Зато мне позвонила мама обидчика — так извинялась, так плакала, что мне теперь стало жаль ещё и её. Я утешала эту Лену как могла
— Он ведь добрый, Аня! Я сама не знаю, что на него нашло!
— Ну мальчики же, Лена, — глупо сказала я. — Не расстраивайся. Бывает.
(Чувствовала я себя при этом предательницей, потому что рядом сидел мой собственный покалеченный детеныш в гипсе.)
— Давай мы ему «Лего» купим! Какой-нибудь хороший набор? — осенило Лену. И вот тут я уже возмутилась.
— То есть ты считаешь, что «Лего» — это цена сломанной руки? Нет, вот этого точно не надо. Иначе мой решит, что ради игрушки можно потерпеть, а твой — что игрушка решает все проблемы и можно будет в следующий раз поломать человеку другую руку. Или ногу.
Лена согласилась со мной. В результате у меня с той семьей все годы обучения были прекрасные отношения, а наши дети дружили, пока младший не перешёл в другую школу. Никаких новых эксцессов не происходило: каждый сделал выводы.
И если бы меня спросили, какую ситуацию я спустя годы проигрываю в памяти с саундтреком из фильма ужаса, то, конечно, первую. Ранить тело — это одно. Искалечить душу — совсем другое. Синяки заживают, сломанные кости срастаются, а о совсем уж бесчеловечных травмах в этой колонке мы рассуждать не будем: они, к счастью, происходят реже. Всё заживает, за исключением моральной травмы: такие раны ноют по сей день…
А чтобы вы совсем не загрустили, расскажу вам под конец историю о своём третьем сыне. Его в школьные годы чудесные никто не калечил, сам он тоже никому не причинял ущерба, но однажды в весёлом запале порвал однокласснице куртку. Девочка так рыдала, что я, наученная горьким опытом, срочно позвонила ее маме.
— Давайте мы купим Гале новую куртку? — предложила я под фоновые рыдания девочки.

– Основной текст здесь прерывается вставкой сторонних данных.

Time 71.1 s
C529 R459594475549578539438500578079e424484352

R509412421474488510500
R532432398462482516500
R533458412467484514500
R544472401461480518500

— Вы с ума сошли? — засмеялась Галина мама. — Да если бы я покупала всем, кому мой старший рвал одежду, новые вещи, мы бы по миру пошли! И пусть Галя прекратит там рыдать, ничего страшного! Дети же!
А мы, скажу я спустя годы, взрослые. И должны быть готовы ко всему — даже если нас о таком никто не предупреждал.